A pathology laboratory was also established in June 2001, to facilitate the work of the Breast Health and Gynecology Departments. This was accomplished through a partnership with Professor Julia Albright, an immunologist from the George Washington University Hospital, and International Relief & Development (IRD), a Washington, D.C.-based NGO which provided equipment and supplies. Under the guidance of Dr. Camilla Cobb and Katherine Berberian of the University of Southern California’s Department of Cytopathology, Cytopathology and Needle aspiration biopsy (NAB), also known as fine needle aspiration cytology (FNAC), procedures for breast biopsies were also introduced at the Wellness Center.

== Other locations ==
In addition to its main facility in Yerevan, the Wellness Center operates two smaller satellite clinics that provide health care services to Armenians for whom travel to downtown Yerevan can prove difficult or prohibitively expensive.
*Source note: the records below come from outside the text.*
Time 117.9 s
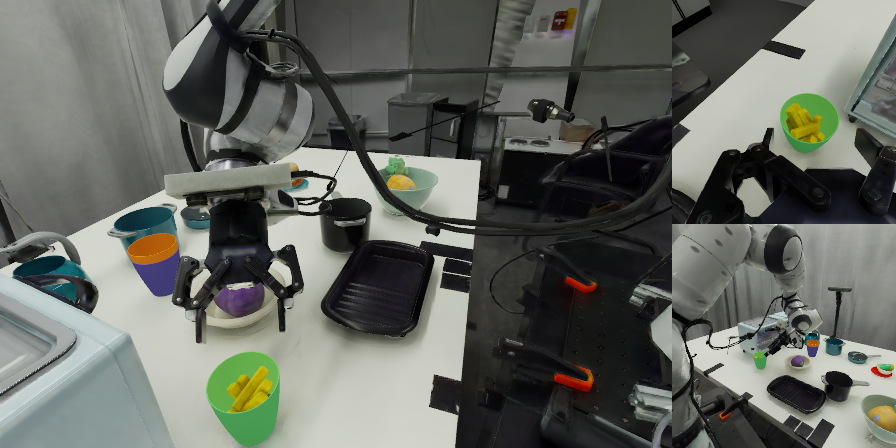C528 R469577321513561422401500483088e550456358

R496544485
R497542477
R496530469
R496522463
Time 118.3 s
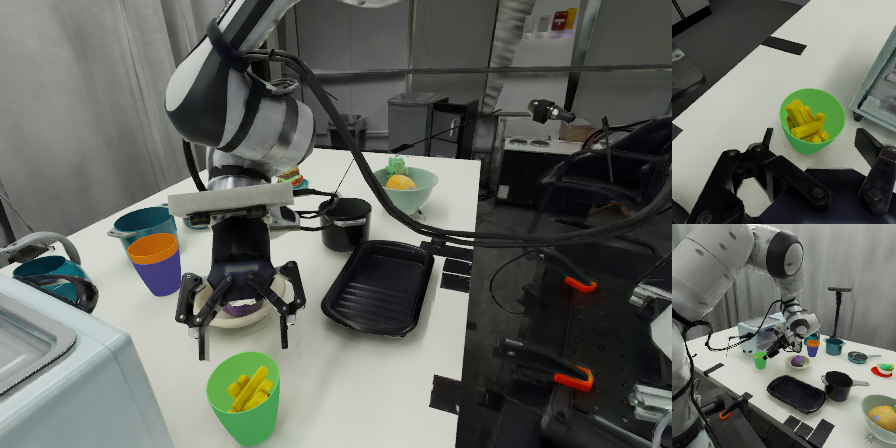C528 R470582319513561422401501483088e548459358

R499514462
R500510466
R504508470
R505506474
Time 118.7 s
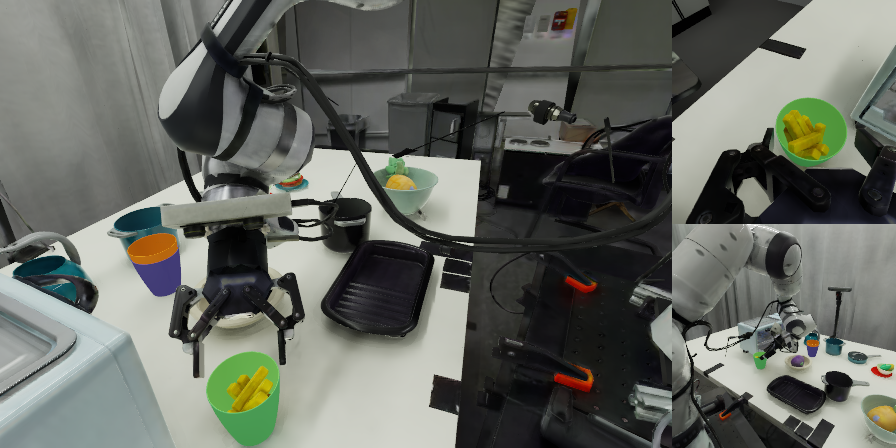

The smaller of the two clinics is located on the outskirts of Yerevan, while the larger of the two is a ten-room medical facility owned by the Wellness Center that opened in July 2003. It is located by Lake Sevan, sixty miles northeast of Yerevan. It was created for patients in the city of Gavar, which has the highest per-capita rate of breast abnormalities in Armenia. Originally an old village house, the Clinic's building was renovated extensively. Family-centered Primary Care services are also provided to families, including men and children.

== Medical outreach ==
To provide screening services to rural Armenians, the Wellness Center began monthly Medical Outreach Missions in 1997. Using a van donated by the US State Department's Humanitarian Assistance Program, the Center transports doctors and a portable ultrasound machine to remote villages, providing free screenings. Patients with abnormalities are referred to the Center in Yerevan for mammograms and further diagnosis. In 2005, the Wellness Center also began to provide basic gynecological and primary health care services during these Missions.

== Education ==
Awareness campaigns stress healthy lifestyle choices and the importance of annual mammograms, monthly breast self-examinations, and annual Pap smears. Since 1997, the Wellness Center has observed October as Breast Cancer Awareness Month. Breast screening services are provided at fifty percent of the normal subsidized fee, or at no cost to the destitute. Cultural, scientific and social events are also held. These social and cultural activities culminate in a "health walk", which attracts over 3,000 participants each year.

==Construction==
In 2002, in recognition of the impact that the Wellness Center had already made on women's health care in the country, a Soviet-era five-story building was donated by a Presidential decree from the Armenian Government to the Wellness Center.